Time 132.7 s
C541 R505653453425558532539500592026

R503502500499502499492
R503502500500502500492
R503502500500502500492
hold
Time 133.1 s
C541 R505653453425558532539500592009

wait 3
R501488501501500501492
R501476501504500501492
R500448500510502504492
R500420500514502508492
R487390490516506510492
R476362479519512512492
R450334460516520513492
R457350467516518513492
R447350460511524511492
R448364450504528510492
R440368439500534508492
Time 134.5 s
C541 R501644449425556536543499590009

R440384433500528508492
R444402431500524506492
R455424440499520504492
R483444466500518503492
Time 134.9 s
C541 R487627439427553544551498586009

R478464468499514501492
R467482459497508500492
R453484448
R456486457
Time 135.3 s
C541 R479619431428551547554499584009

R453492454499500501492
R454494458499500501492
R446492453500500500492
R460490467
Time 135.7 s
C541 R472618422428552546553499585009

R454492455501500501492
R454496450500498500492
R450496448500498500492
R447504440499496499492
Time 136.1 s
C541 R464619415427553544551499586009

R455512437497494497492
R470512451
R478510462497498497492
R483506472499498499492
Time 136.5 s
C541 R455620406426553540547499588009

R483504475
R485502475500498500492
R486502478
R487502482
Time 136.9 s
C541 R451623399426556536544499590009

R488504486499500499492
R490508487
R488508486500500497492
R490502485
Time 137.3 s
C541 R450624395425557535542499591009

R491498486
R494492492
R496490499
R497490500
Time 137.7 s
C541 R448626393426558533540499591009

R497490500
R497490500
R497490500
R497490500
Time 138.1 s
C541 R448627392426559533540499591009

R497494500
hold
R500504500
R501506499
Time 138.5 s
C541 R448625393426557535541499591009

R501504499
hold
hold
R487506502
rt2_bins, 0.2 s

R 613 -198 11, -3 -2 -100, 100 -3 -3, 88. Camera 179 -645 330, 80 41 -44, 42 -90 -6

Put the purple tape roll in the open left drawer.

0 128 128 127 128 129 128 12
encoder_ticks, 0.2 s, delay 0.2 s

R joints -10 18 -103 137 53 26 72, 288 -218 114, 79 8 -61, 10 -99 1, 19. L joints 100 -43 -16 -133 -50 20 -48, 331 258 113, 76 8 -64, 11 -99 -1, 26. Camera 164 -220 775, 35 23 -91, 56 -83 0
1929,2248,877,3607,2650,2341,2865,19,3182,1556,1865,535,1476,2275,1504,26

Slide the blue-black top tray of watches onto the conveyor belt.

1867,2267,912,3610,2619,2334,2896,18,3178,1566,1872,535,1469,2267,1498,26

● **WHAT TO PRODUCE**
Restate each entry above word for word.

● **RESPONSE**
Time 132.7 s
C541 R505653453425558532539500592026

R503502500499502499492
R503502500500502500492
R503502500500502500492
hold
Time 133.1 s
C541 R505653453425558532539500592009

wait 3
R501488501501500501492
R501476501504500501492
R500448500510502504492
R500420500514502508492
R487390490516506510492
R476362479519512512492
R450334460516520513492
R457350467516518513492
R447350460511524511492
R448364450504528510492
R440368439500534508492
Time 134.5 s
C541 R501644449425556536543499590009

R440384433500528508492
R444402431500524506492
R455424440499520504492
R483444466500518503492
Time 134.9 s
C541 R487627439427553544551498586009

R478464468499514501492
R467482459497508500492
R453484448
R456486457
Time 135.3 s
C541 R479619431428551547554499584009

R453492454499500501492
R454494458499500501492
R446492453500500500492
R460490467
Time 135.7 s
C541 R472618422428552546553499585009

R454492455501500501492
R454496450500498500492
R450496448500498500492
R447504440499496499492
Time 136.1 s
C541 R464619415427553544551499586009

R455512437497494497492
R470512451
R478510462497498497492
R483506472499498499492
Time 136.5 s
C541 R455620406426553540547499588009

R483504475
R485502475500498500492
R486502478
R487502482
Time 136.9 s
C541 R451623399426556536544499590009

R488504486499500499492
R490508487
R488508486500500497492
R490502485
Time 137.3 s
C541 R450624395425557535542499591009

R491498486
R494492492
R496490499
R497490500
Time 137.7 s
C541 R448626393426558533540499591009

R497490500
R497490500
R497490500
R497490500
Time 138.1 s
C541 R448627392426559533540499591009

R497494500
hold
R500504500
R501506499
Time 138.5 s
C541 R448625393426557535541499591009

R501504499
hold
hold
R487506502
rt2_bins, 0.2 s

R 613 -198 11, -3 -2 -100, 100 -3 -3, 88. Camera 179 -645 330, 80 41 -44, 42 -90 -6

Put the purple tape roll in the open left drawer.

0 128 128 127 128 129 128 12
encoder_ticks, 0.2 s, delay 0.2 s

R joints -10 18 -103 137 53 26 72, 288 -218 114, 79 8 -61, 10 -99 1, 19. L joints 100 -43 -16 -133 -50 20 -48, 331 258 113, 76 8 -64, 11 -99 -1, 26. Camera 164 -220 775, 35 23 -91, 56 -83 0
1929,2248,877,3607,2650,2341,2865,19,3182,1556,1865,535,1476,2275,1504,26

Slide the blue-black top tray of watches onto the conveyor belt.

1867,2267,912,3610,2619,2334,2896,18,3178,1566,1872,535,1469,2267,1498,26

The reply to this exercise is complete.